Tomorrow, across the Potomac from Bob McDonnell’s Virginia, I am planning to attend a commemoration of yet another period of human history. Tomorrow is Holocaust Remembrance Day and my synagogue will be showing a film and engaging in a discussion to mark the event. Given my connections with the local Muslim community, I was tasked with approaching the mosque with whom we “twinned” last November and explaining why we needed a good turnout from the mosque. Yes, I told my Muslim friends that the Holocaust was such a powerful moment in history that everyone, Jew and gentile, needs to come to grips with it and to learn whatever lessons it has to teach us – politically, theologically, psychologically, you name it. But what I emphasized even more in hyping this event is that everyone can be assured that this synagogue will treat this hallowed topic with the kind of sensitivity and dignity that it deserves. Indeed, I analogized the task of putting on a Holocaust Day event with that of practicing medicine: “first, do no harm.”
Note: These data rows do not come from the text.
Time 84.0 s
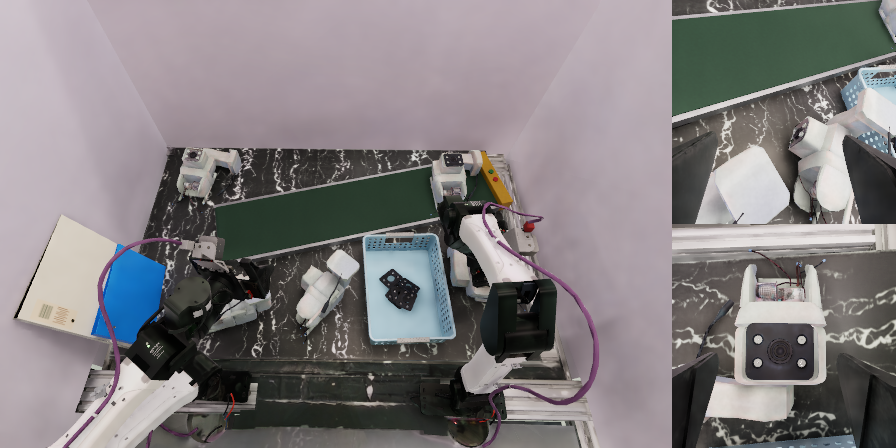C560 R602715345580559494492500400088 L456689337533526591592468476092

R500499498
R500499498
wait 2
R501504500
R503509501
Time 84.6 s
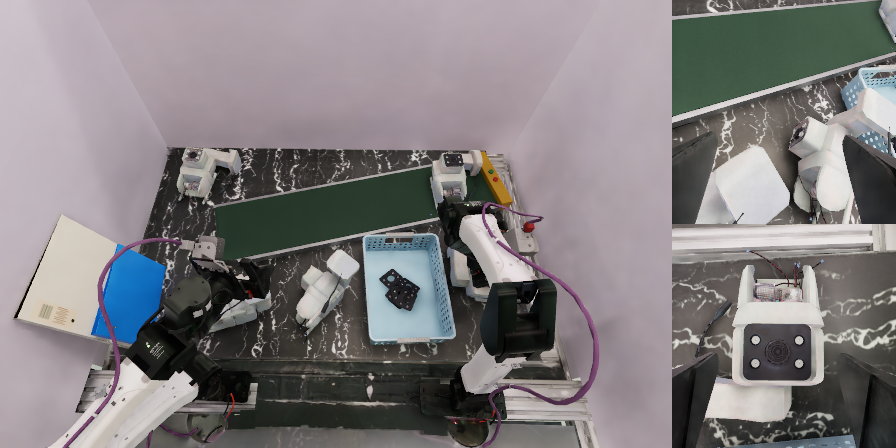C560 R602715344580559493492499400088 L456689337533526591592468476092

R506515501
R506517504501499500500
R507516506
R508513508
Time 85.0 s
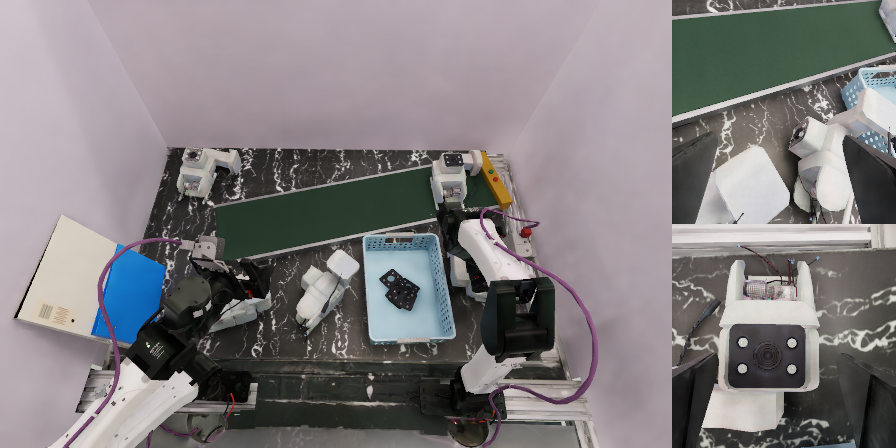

As we look back to what the Washington Post Express has labeled the “Retreat in Richmond,” McDonnell’s mistake was not to take on the job of announcing a Confederate History Month but to do so in a manner that ignores the Hippocratic Oath. Santayana spoke the truth; we absolutely mustn’t forget the lessons of history. And the blacker the era, the more we must remember it. But taking on history’s darker periods is not easy. It requires adults who have proper veneration for what they’re talking about. For that reason, Bob McDonnell might want to leave the city of Richmond and head out a Charlottesville. Let him take the bus up that “little Mountain” known as Monticello, and go on one of those tours I never seem to get tired of taking. He’ll hear about slavery. It won’t get whitewashed. But he’ll also hear about a man who revered politics, economics, natural science, agriculture, anthropology, literature, philosophy, music, art, and yes, history. And then Governor McDonnell can contemplate how it could be that such a Renaissance Man could allow his beloved country, not to mention himself, to get so embroiled in “the peculiar institution.” That alone is a question worthy of a month’s contemplation.